韩王妃赶紧追出来,问道:“午膳已经备好,王爷有甚要事,难道不能用过午膳再去办理?大清早便赶去上朝,腹中空空,若是连午膳也不吃,长此以往怕是要熬坏了肠胃,落下病根呢。”
李元嘉搪塞道:“吾已经根同僚约好共进午膳,也能小酌几杯,这就赶着过去,免得迟到失礼。”

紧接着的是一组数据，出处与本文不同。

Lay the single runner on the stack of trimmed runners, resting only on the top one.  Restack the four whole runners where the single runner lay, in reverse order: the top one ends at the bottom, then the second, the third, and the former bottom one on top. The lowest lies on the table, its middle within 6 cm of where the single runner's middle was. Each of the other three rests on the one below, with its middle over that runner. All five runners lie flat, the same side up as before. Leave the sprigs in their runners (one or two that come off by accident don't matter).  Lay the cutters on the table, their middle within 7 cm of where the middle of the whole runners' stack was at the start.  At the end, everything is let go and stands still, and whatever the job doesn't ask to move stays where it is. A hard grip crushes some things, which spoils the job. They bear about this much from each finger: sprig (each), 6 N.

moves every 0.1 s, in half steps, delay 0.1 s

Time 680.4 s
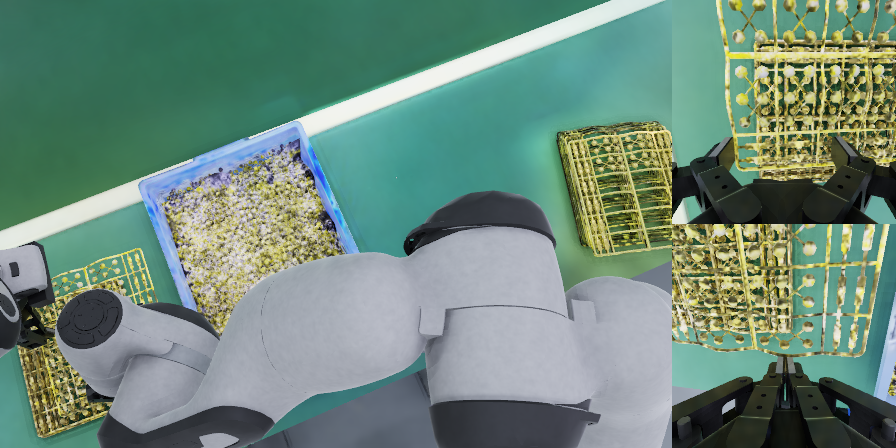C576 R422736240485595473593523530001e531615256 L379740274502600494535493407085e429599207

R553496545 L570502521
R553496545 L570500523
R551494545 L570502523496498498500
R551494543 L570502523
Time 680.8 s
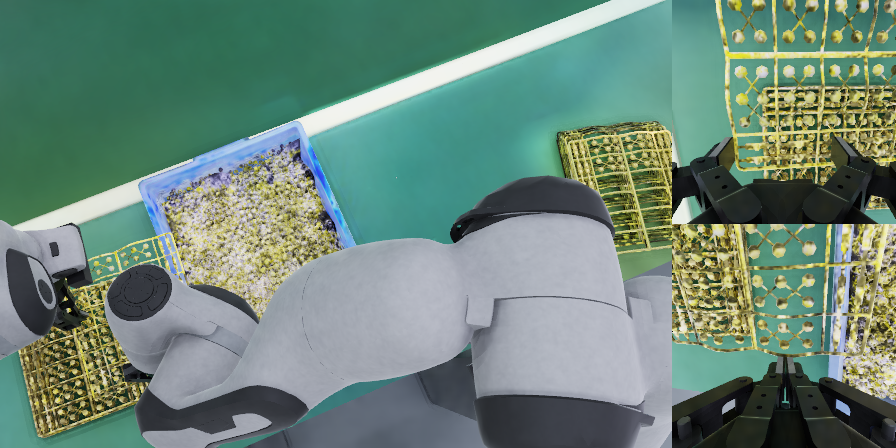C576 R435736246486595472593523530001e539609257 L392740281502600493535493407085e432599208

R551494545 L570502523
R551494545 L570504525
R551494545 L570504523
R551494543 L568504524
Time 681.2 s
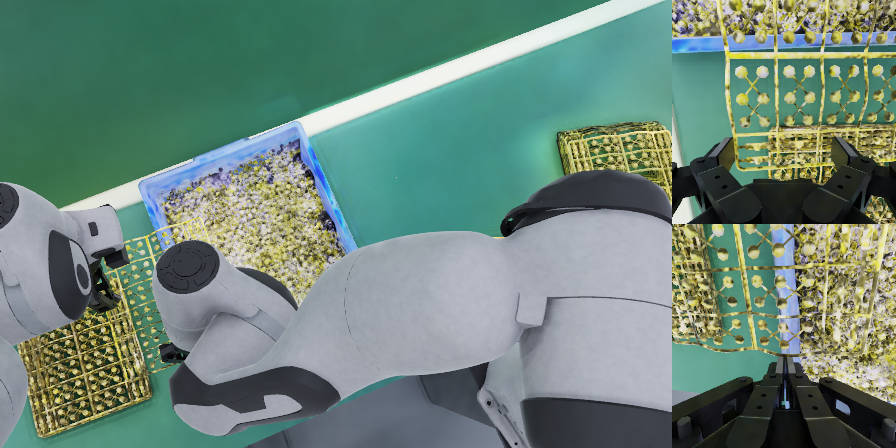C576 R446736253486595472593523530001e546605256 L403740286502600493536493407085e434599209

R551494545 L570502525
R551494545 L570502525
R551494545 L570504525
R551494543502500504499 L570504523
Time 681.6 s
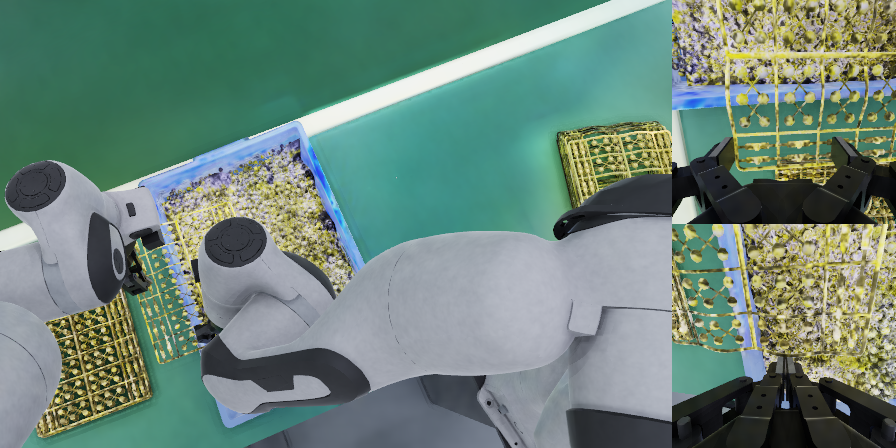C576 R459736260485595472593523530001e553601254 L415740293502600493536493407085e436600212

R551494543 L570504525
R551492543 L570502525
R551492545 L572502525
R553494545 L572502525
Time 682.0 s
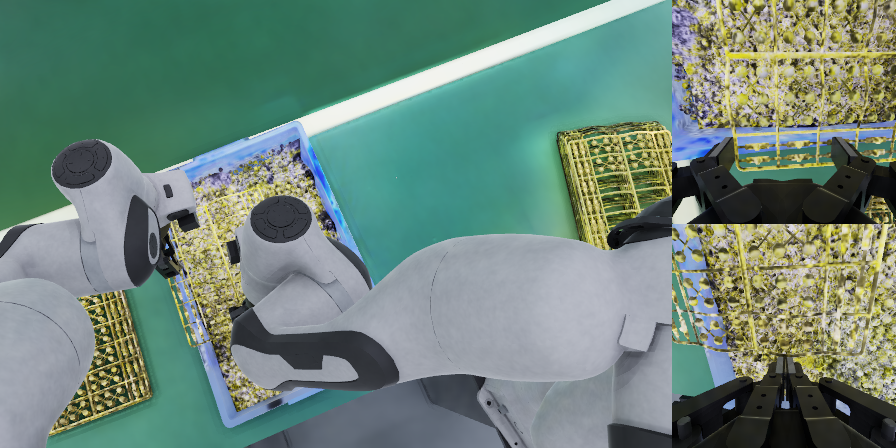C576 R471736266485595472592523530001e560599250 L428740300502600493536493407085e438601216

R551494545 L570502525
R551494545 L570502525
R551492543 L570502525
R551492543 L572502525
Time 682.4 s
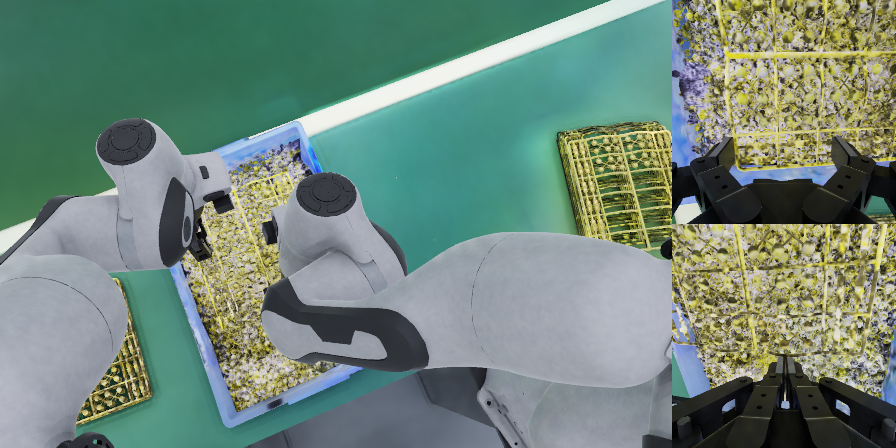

韩王妃不再多说,可是看着自家男人行色匆匆的模样,总觉得有些不大对劲。
怎地好似躲着什么一般……
回到花厅,派人去喊儿女,发现也都不在家中,便净过手准备一个人享用午膳,可是饭菜未等端上来,便见到刚刚走出去的韩王殿下慌里慌张的又回来了……
“哎,殿下不是根同僚约好了么?可是还有事?”
韩王妃站起身问道。
李元嘉三步并作两步走进花厅,到了近前拉住韩王妃的纤手,疾声道:“王妃救我!”
韩王妃吓了一跳,惊骇道:“殿下犯了何等大错?难道是太子殿下想要趁着陛下不在京中,故而夺了王爷的官职?”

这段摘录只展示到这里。